Friday, December 8, 2017

Who Am I?


Who Am I?               


By John W. Vander Velden

 

Who am I?  I expect that many reach the point in their lives when they ask those three words.  Perhaps there are those who consider such introspective quests as foolish.  And there may be some just too busy to take the time.
I have these last years allowed that question to cross my mind from time to time.  It has nothing to do with my genealogy.  I don’t need “Ancestry.com” to verify my genes.  I have volumes that lay out my family tree.  Rather I approach the question with what have I done with the material my forefathers and mothers have given me.
It may be silly, but I think each of us should consider who we have become…what we are…now.  The list of things that I have been, is long.  Son, husband, father, employee, employer, and a thousand other “personal descriptions”.  Surely three score plus years sufficient time to gather such notations.

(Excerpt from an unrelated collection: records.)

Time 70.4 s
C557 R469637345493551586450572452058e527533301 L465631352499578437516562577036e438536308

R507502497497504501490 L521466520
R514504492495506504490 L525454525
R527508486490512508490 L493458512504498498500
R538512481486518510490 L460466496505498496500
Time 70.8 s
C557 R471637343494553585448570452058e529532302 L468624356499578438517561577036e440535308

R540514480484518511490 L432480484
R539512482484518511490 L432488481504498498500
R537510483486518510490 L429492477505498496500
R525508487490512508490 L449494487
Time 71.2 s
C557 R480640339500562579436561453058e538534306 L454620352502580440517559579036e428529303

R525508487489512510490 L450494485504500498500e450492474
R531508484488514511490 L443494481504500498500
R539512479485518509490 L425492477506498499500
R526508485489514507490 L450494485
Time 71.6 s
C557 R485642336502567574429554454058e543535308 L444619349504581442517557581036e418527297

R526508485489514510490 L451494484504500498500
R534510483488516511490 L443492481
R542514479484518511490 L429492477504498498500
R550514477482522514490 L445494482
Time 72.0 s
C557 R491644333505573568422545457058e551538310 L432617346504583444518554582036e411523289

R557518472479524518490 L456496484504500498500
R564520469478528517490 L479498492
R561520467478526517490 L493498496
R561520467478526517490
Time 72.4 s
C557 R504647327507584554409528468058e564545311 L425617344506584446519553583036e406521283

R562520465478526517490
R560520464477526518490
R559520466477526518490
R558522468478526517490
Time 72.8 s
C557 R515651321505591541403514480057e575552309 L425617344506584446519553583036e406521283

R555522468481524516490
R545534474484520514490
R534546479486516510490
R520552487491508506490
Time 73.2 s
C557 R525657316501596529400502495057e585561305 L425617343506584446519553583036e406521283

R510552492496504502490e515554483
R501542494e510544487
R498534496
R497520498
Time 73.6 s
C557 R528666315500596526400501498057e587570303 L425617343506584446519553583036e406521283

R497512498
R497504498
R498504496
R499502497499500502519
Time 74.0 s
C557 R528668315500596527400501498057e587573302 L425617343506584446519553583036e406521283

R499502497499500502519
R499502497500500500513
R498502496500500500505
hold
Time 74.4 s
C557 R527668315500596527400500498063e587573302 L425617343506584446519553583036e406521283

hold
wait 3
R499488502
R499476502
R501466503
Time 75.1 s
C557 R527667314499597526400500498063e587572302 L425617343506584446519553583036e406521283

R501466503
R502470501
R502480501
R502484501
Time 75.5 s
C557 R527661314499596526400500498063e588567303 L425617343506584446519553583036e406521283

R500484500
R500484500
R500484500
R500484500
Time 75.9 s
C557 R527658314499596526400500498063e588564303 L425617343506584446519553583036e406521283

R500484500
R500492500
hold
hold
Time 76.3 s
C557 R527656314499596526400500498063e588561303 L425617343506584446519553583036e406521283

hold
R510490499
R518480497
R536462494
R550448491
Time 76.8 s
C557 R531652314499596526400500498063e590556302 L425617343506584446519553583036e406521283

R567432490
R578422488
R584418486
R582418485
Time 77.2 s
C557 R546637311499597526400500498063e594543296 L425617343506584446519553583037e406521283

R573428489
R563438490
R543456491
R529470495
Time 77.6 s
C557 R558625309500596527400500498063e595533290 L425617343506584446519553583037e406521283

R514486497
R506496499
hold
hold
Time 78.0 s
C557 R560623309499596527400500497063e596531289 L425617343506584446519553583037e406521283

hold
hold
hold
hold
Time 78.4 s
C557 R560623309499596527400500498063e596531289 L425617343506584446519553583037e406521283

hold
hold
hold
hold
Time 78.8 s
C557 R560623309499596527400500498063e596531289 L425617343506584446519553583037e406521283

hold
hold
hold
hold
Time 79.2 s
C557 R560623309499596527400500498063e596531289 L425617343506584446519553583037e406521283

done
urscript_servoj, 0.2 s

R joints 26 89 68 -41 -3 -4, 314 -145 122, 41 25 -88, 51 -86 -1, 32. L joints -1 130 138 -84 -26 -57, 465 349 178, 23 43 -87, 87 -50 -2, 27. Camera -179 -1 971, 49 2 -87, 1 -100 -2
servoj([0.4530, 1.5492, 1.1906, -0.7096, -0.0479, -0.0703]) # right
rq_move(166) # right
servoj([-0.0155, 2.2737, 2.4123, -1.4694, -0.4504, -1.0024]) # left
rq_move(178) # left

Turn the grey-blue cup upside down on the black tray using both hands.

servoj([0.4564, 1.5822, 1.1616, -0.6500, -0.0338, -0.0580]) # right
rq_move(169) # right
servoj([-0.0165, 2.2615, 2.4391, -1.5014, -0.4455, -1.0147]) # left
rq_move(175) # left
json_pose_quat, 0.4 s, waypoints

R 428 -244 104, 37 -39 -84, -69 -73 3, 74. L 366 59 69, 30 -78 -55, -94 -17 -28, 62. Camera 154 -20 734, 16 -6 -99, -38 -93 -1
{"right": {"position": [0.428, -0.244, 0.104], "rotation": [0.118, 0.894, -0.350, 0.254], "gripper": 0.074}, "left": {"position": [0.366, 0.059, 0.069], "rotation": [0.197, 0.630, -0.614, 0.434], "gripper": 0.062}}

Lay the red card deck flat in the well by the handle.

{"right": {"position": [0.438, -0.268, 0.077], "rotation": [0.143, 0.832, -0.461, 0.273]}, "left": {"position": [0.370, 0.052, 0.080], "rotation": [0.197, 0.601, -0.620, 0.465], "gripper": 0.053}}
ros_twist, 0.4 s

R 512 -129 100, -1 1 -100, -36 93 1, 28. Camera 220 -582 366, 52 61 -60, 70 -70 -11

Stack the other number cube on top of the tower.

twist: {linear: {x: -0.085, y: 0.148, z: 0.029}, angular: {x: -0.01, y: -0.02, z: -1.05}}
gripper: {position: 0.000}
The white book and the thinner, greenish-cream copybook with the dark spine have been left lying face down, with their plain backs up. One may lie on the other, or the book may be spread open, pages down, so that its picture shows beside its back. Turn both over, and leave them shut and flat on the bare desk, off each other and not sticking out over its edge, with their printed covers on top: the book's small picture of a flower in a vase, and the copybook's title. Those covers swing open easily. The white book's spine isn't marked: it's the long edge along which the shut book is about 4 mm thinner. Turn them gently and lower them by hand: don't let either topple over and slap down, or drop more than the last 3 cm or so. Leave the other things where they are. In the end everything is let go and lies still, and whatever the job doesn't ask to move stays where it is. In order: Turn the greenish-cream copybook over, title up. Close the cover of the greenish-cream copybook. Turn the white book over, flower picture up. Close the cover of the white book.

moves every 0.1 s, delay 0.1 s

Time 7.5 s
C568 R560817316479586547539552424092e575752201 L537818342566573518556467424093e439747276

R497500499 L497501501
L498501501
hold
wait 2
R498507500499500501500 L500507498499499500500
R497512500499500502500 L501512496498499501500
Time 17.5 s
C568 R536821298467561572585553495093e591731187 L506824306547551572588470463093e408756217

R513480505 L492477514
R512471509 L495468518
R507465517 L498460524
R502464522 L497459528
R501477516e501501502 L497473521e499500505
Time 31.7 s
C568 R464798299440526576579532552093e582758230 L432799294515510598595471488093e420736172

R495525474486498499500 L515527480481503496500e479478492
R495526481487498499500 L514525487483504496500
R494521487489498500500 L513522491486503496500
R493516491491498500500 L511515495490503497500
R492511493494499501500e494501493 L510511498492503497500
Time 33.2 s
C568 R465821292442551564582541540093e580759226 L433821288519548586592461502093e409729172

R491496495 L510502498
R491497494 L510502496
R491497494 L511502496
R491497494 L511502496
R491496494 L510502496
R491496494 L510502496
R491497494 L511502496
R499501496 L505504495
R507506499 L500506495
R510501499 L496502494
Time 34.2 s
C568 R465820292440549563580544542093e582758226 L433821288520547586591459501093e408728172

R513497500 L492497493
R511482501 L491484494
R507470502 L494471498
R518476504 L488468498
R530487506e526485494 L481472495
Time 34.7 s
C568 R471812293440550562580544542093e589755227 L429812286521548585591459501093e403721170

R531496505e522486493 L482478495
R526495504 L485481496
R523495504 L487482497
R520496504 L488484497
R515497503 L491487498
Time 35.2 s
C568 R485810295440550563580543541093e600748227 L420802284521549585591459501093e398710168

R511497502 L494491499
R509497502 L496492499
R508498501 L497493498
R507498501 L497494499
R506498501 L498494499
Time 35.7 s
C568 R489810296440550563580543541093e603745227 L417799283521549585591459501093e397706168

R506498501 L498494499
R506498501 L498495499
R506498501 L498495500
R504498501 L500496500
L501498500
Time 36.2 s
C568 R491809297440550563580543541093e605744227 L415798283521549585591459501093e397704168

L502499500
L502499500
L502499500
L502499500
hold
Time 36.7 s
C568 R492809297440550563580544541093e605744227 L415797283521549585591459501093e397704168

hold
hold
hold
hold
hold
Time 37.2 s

And even now I have several things that I do my best to juggle.  Some of these things others might call titles…I just consider them part of who I am. 
I feel that a person needs to be connected to the world around them.  Not necessarily the great big globe of the world, but their community…their family and friends and others.  Work creates a circle of people, and when one retires that circle can shrink.  Not that mine has.  So I am connected…deeply connected, and partly because it is who I am.
So who am I…really?  I look in the mirror and see a face with a few more wrinkles, hair that has changed color and I ask myself.  Uncertain that I am qualified to answer and wonder who might be.  That thought does not hang in the air long for I understand that only GOD knows the compete answer.  It should be enough…but it isn’t.  No, if I believe I am on the road toward perfection, I need to be continually improving.  Ouch!
GOD will accept me as I am…but who am I?  I am but a man trying my best to do my best…and failing…often.  Perfection….Hmmm… If I am truly on that road then perfection is beyond the horizon or at least around many bends far out of sight.  For I am just human, striving for things, that are at this point, out of my reach, but knowing I need to reach anyway.
I care.  I care about a great many things.  Some might say I care too much.  It is not a point I will argue.  Caring has its price, at time that price is high, but it has its rewards as well.  Surely I am disappointed…regularly.  Surely loss strikes me as hard as others.  But I cannot imagine going through life and NOT caring.  You see it is part of who I am.  Blended within that caring is a faith that promotes…caring.  For GOD loved the world….  Should I not try to love as well?
So I find myself in a mixed up world looking for answers, and knowing that world does not understand me…really.  That within the who I am, I know a few answers…a few important answers.  Among them is, that there is a purpose even for someone like me.  That GOD placed me here for a reason…a reason I may be unable to fathom at this time, but a reason all the same.  Knowing these things and just a basic knowledge of my own personality helps me shape the direction I push myself.  I may think I am creating the person John V. is becoming, but I know better.  For I understand that I am the clay in the artist’s hand, being formed by my GOD into who I am.